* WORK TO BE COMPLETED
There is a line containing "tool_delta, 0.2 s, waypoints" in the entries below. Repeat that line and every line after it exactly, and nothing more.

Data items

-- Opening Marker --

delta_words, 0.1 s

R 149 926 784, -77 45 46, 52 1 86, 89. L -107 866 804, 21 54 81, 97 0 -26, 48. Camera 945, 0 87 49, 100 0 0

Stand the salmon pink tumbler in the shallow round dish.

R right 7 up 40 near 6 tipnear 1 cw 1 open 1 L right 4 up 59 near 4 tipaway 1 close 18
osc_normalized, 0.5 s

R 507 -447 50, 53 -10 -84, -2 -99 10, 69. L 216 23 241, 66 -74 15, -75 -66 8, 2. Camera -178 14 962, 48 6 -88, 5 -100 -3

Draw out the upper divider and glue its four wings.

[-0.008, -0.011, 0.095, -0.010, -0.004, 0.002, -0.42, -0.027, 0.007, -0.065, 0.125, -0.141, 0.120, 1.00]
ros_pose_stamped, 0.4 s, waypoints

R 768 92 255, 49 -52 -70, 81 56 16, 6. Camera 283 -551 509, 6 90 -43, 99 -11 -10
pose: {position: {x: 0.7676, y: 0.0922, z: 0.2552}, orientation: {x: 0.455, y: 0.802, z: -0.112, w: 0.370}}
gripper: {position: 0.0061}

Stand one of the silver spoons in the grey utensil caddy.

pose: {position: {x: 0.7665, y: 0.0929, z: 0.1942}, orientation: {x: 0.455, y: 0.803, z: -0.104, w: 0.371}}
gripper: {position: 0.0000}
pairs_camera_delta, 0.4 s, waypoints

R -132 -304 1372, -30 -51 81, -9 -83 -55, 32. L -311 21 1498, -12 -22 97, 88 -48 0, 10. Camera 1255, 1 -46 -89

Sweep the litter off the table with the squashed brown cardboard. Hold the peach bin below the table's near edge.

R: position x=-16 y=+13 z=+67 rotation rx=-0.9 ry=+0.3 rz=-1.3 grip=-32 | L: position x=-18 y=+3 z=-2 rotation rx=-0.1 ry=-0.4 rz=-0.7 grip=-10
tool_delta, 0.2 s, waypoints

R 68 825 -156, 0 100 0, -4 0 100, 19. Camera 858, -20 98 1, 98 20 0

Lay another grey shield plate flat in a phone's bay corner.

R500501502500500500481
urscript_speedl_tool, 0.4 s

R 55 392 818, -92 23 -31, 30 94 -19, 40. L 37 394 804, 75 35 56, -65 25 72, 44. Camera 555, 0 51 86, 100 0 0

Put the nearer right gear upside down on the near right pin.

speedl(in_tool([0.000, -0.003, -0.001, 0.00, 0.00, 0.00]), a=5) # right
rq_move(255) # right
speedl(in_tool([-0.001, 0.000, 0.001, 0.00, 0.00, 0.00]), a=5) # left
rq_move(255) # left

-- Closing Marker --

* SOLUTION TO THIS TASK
tool_delta, 0.2 s, waypoints

R 68 825 -156, 0 100 0, -4 0 100, 19. Camera 858, -20 98 1, 98 20 0

Lay another grey shield plate flat in a phone's bay corner.

R500501502500500500481
urscript_speedl_tool, 0.4 s

R 55 392 818, -92 23 -31, 30 94 -19, 40. L 37 394 804, 75 35 56, -65 25 72, 44. Camera 555, 0 51 86, 100 0 0

Put the nearer right gear upside down on the near right pin.

speedl(in_tool([0.000, -0.003, -0.001, 0.00, 0.00, 0.00]), a=5) # right
rq_move(255) # right
speedl(in_tool([-0.001, 0.000, 0.001, 0.00, 0.00, 0.00]), a=5) # left
rq_move(255) # left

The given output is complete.